KUPANG, || Bank Indonesia terus menunjukkan komitmennya dalam memperkuat literasi keuangan dan digitalisasi ekonomi di Nusa Tenggara Timur. Melalui Kantor Perwakilan Bank Indonesia (KPw BI) Provinsi NTT, sinergi lintas sektor kembali diperlihatkan pada malam puncak Katong Manise x QRIStreet Festival 2025, Sabtu (1/11/2025), di Kupang.
Dalam momentum tersebut, Kepala Dinas Pendidikan Provinsi NTT, Ambrosius Kodo, S.Sos., M.M., secara resmi meluncurkan Modul Kokurikuler Cinta, Bangga, dan Paham (CBP) Rupiah untuk pelajar SMA/SMK dan SLB se-Provinsi NTT. Program ini merupakan hasil kerja sama antara Dinas Pendidikan Provinsi NTT dan KPw BI Provinsi Nusa Tenggara Timur sebagai upaya menanamkan nilai cinta dan kebanggaan terhadap Rupiah sejak dini.
Peluncuran modul ini ditandai dengan penyerahan buku CBP Rupiah dari Deputi Kepala Perwakilan Bank Indonesia Provinsi NTT, Didiet Aditya, dan penyerahan Surat Keputusan Implementasi Modul Kokurikuler CBP Rupiah oleh Ambrosius Kodo.

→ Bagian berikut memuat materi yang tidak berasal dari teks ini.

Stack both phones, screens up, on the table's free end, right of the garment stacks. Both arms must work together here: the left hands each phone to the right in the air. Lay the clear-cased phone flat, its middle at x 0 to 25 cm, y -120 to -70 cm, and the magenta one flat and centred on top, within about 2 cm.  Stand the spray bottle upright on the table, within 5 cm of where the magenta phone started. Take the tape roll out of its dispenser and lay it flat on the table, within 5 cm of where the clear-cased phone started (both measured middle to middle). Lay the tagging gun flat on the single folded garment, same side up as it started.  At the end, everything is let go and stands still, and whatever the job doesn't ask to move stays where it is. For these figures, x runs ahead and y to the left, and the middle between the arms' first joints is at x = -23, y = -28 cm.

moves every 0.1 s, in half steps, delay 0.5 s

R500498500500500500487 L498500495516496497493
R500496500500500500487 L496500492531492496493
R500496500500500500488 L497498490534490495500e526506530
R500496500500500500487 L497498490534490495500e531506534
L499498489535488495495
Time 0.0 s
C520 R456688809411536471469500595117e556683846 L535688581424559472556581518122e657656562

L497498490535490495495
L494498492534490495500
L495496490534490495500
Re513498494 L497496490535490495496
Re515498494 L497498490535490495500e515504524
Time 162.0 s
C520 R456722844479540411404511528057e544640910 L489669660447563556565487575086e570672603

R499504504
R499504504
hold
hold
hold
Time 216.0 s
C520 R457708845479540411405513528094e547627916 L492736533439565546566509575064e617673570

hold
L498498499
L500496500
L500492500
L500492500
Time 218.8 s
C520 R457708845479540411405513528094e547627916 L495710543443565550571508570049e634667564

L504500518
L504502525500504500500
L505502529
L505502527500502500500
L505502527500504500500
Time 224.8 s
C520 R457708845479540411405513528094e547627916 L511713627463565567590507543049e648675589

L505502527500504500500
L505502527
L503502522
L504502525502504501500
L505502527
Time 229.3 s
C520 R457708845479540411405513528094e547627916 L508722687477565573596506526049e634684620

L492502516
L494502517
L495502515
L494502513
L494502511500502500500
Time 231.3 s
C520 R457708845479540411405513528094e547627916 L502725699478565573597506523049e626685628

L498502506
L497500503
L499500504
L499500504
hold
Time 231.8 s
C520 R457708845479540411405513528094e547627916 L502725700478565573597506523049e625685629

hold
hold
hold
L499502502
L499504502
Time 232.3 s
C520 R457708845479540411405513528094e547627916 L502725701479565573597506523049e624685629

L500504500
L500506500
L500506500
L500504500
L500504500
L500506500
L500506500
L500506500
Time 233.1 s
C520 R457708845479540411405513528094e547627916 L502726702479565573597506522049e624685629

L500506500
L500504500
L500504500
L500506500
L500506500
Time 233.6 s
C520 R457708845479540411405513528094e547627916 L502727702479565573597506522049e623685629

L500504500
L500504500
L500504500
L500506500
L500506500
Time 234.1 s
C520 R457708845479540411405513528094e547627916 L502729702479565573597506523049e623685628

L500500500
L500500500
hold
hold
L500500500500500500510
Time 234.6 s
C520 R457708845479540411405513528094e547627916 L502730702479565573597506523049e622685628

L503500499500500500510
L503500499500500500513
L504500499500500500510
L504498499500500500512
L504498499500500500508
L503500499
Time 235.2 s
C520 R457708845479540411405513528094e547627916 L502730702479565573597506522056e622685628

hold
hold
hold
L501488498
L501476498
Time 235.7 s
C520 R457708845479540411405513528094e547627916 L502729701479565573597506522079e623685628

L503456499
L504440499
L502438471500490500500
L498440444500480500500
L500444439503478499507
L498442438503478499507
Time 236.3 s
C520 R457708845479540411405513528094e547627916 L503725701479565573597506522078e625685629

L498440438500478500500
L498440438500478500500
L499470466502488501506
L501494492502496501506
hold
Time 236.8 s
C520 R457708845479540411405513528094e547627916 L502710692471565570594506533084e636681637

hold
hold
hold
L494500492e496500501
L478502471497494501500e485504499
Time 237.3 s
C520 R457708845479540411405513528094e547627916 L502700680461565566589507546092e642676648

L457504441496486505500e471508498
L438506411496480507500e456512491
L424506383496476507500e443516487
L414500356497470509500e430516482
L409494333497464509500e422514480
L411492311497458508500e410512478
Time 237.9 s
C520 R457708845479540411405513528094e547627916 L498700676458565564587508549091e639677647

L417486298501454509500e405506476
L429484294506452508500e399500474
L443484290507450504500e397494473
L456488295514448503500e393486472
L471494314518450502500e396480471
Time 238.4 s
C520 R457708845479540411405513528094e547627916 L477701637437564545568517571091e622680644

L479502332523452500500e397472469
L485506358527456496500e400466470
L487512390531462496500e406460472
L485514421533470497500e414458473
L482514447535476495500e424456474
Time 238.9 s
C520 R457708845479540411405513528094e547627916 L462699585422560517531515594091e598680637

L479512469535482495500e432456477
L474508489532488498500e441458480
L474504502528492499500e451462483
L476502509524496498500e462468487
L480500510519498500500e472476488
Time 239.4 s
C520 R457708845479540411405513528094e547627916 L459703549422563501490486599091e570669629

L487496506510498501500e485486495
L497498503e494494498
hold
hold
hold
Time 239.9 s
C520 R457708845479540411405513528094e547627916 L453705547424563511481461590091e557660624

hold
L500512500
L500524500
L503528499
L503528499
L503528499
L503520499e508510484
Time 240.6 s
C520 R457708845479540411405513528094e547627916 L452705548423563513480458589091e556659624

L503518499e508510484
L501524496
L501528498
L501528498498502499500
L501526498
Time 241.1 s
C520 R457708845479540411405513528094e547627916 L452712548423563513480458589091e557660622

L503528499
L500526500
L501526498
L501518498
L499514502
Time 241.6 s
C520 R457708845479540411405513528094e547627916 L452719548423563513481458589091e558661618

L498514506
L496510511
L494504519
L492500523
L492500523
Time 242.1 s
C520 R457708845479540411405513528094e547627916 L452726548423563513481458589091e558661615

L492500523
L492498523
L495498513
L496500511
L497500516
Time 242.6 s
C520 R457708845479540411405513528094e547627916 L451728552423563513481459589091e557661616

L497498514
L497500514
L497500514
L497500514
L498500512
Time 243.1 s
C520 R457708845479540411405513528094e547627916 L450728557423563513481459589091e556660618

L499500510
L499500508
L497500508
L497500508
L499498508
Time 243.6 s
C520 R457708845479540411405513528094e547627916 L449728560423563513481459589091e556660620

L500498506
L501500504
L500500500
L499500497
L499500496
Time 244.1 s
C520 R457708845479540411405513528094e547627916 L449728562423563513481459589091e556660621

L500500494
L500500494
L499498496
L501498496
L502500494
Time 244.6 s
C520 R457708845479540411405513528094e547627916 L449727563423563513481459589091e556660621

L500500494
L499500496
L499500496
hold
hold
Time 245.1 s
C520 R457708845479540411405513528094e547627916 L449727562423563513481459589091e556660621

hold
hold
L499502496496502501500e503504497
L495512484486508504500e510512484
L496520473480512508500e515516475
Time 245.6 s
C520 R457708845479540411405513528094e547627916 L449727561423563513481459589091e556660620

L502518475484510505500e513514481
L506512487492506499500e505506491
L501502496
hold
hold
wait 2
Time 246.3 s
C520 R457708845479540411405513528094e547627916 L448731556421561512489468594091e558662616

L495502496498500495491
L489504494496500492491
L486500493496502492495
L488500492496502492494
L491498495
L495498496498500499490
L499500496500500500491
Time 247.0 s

“Implementasi modul kokurikuler CBP Rupiah ini merupakan bukti kolaborasi nyata Dinas Pendidikan dan Bank Indonesia dalam mendorong literasi pelajar, khususnya terkait CBP Rupiah. Contoh simpel yang selalu saya tunjukkan yakni menggunakan dompet panjang untuk menjaga kondisi fisik uang Rupiah agar tidak lusuh dan terlipat, sebagai bagian dari cinta kita kepada Rupiah. Setiap lembar Rupiah merupakan hasil keringat kita yang mesti kita hargai,” ujar Ambrosius dalam sambutannya.
Ia menambahkan, “Banyak gambar pahlawan yang dicantumkan dalam mata uang Rupiah kita. Kalau bukan kita sendiri yang bangga dan paham terhadap mata uang sendiri, maka siapa lagi? Rupiah adalah simbol kedaulatan negara yang hanya dimiliki oleh negara yang merdeka.”
Dalam kesempatan yang sama, Bank Indonesia juga mengumumkan 10 Duta Rupiah Flobamorata 2025–2026, yang akan bertugas mengedukasi masyarakat NTT tentang pentingnya mengenal, memahami, dan menjaga Rupiah.
Kesepuluh duta ini merupakan hasil seleksi ketat dari 121 peserta yang telah mengikuti pembelajaran intensif selama dua hari.
“Kami mengucapkan selamat kepada para duta terpilih, juga selamat kepada seluruh peserta seleksi. Semoga ilmu yang didapat selama pembelajaran dapat menjadi bekal pengembangan diri ke depan,” kata Didiet Aditya, Deputi Kepala Perwakilan BI NTT.
Dalam kesempatan itu, Didiet juga menyampaikan apresiasi kepada Pemerintah Provinsi NTT, Dinas Pendidikan dan Kebudayaan Provinsi NTT, serta para guru yang sangat responsif dan suportif dalam proses penyusunan hingga persetujuan modul CBP Rupiah. Ia juga memberikan apresiasi kepada seluruh pihak yang turut mendukung kegiatan besar ini: tim Takuju Market, Bank Mandiri Cabang Kupang, Swiss-Belcourt Kupang, perbankan di Kota Kupang, para peserta lomba dari SD hingga mahasiswa, PMI Provinsi NTT (dalam kegiatan donor darah 31 Oktober 2025), serta seluruh mitra lain yang berkontribusi.
Kegiatan QRIStreet Festival dan Takuju Market Volume 4 masih akan berlangsung hingga 7 November 2025, menghadirkan berbagai aktivitas kreatif dan edukatif bagi masyarakat.
Dengan semangat mendorong kreativitas, digitalisasi, dan pertumbuhan ekonomi lokal, KPw BI Provinsi NTT menegaskan komitmennya untuk terus bersinergi dengan seluruh mitra kerja dalam meningkatkan kesadaran masyarakat akan pentingnya Cinta, Bangga, dan Paham Rupiah. Di saat yang sama, BI juga terus mengedukasi masyarakat untuk beralih pada transaksi non-tunai yang cepat, mudah, murah, aman, dan andal guna mendukung ekosistem ekonomi digital di Bumi Flobamorata.